In the late afternoon, residents gather around small fires to warm themselves in the winter cold of São Paulo, which experiences an average daily low of 13C in July. Everyone has electricity, but access to water is more limited and often runs out at night. Sewage in the village is not treated.
Djekupe says he misses the days he used to spend bathing in what the local community affectionately refers to as “Grandma’s river” – the Ribeirão das Lavras, which cuts through the territory. “Before going there, we would go to my grandma’s house,” he recalls. “She taught us to ask permission from the water spirits in order to bathe and get food.”
Previously used by many villagers, the river has now been rendered unusable, having been polluted by sewage.
According to Djekupe, both the pollution and threats to the village have intensified amid drawn-out debate over the marco temporal bill and supreme court action. “This lack of clarity encourages invaders [into their claimed area], who believe their actions will be legalised in the future,” says Djekupe.
In May, Txai Suruí was ambushed by a group of around 50 men in the Uru-Eu-Wau-Wau Indigenous territory, her home in Rondônia state.

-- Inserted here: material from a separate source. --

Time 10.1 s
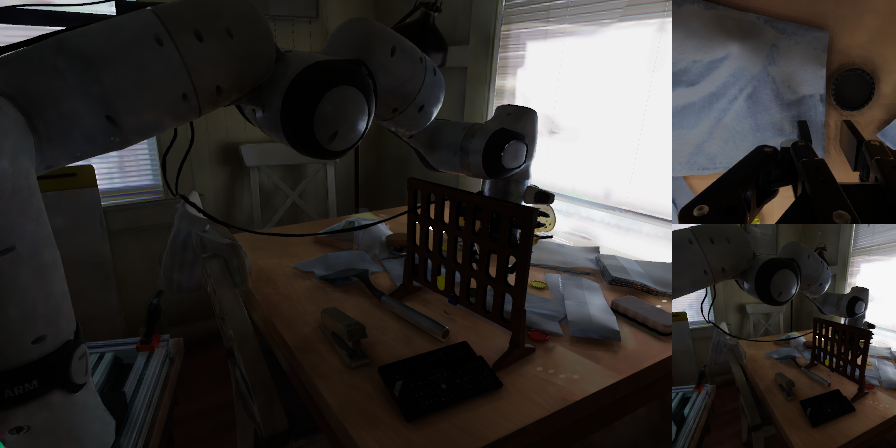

Lawsuits defend marco temporal
The marco temporal bill is currently being considered by senate committees, but a date for the upper house vote has still not been set. The supreme court case, meanwhile, is expected to resume by September. This case stems from a territorial dispute between the state government and the Xokleng people of Santa Catarina state, in southern Brazil – but if approved by the court, it could impact all land demarcations across the country.
“Upon receiving this case [as rapporteur], supreme court minister Edson Fachin declared that the decision will have ‘general repercussion’ – that is, it will apply to all cases in Brazil that deal with the same topic,” says Ana Carolina Alfinito, a lawyer and researcher with APIB.

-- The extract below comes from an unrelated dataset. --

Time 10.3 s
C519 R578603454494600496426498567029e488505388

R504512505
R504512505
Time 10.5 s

Those defending the state’s case, such as the bill’s rapporteur and federal deputy Arthur Maia, as well as representatives of agribusiness, argue that it would guarantee legal certainty for landowners.

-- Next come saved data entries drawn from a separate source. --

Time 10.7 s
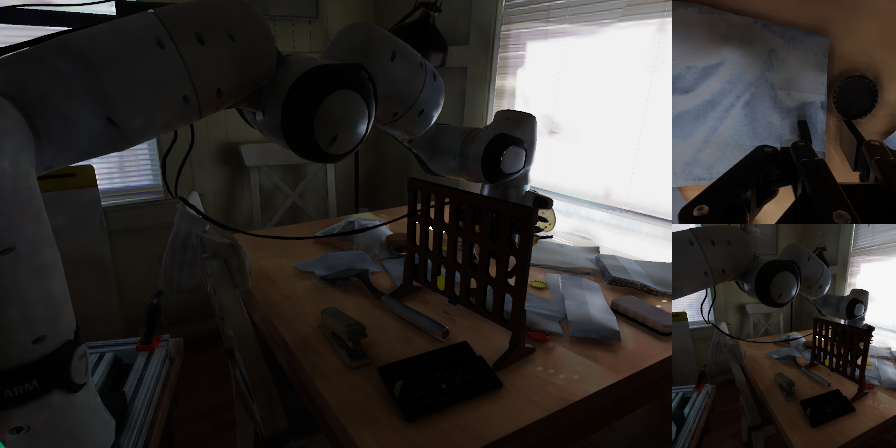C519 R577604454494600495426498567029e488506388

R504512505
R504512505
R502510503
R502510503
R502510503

Both the bill and the supreme court case involve the marco temporal, which would require Indigenous peoples to prove that they occupied the areas they claim on 5 October 1988, the day Brazil’s federal constitution was enacted, following the end of the country’s military dictatorship (1964–1985).
The marco temporal proposal would disregard the forced displacements that Indigenous peoples have suffered throughout history, particularly at the beginning of European colonisation starting from the 16th century, as well as during the military dictatorship. It also overlooks the existence of archaeological evidence of the occupation of Indigenous peoples in Brazilian territory – such as that of the Guarani peoples in the modern-day states of São Paulo and Mato Grosso do Sul “at least two thousand years ago,” explains Eduardo Neves, professor and director of the Museum of Archaeology and Ethnology at the University of São Paulo.
Although the marco temporal proposal appears in both lawsuits, the bill, according to Alfinito, has “many more devastating and clearly unconstitutional points.” The law would allow, for example, economic activities, such as mining, that would degrade the vegetation protected by Indigenous lands.
For Djekupe and Suruí, environmental protection must be prioritised above economic interests – something Indigenous groups can play a key role in supporting. “We preserve the trees, the endangered bees and hundreds of springs in [Jaraguá], where there is a very important water table [the underground level below which water can be found],” says Djekupe.
For Suruí, ensuring the protection of these Indigenous lands – and the ecosystems within them – will have implications far beyond their ever-threatened borders: “We’re not just talking about the lives of the Indigenous peoples. We’re talking about the lives of everyone, including those who are deciding against our future.”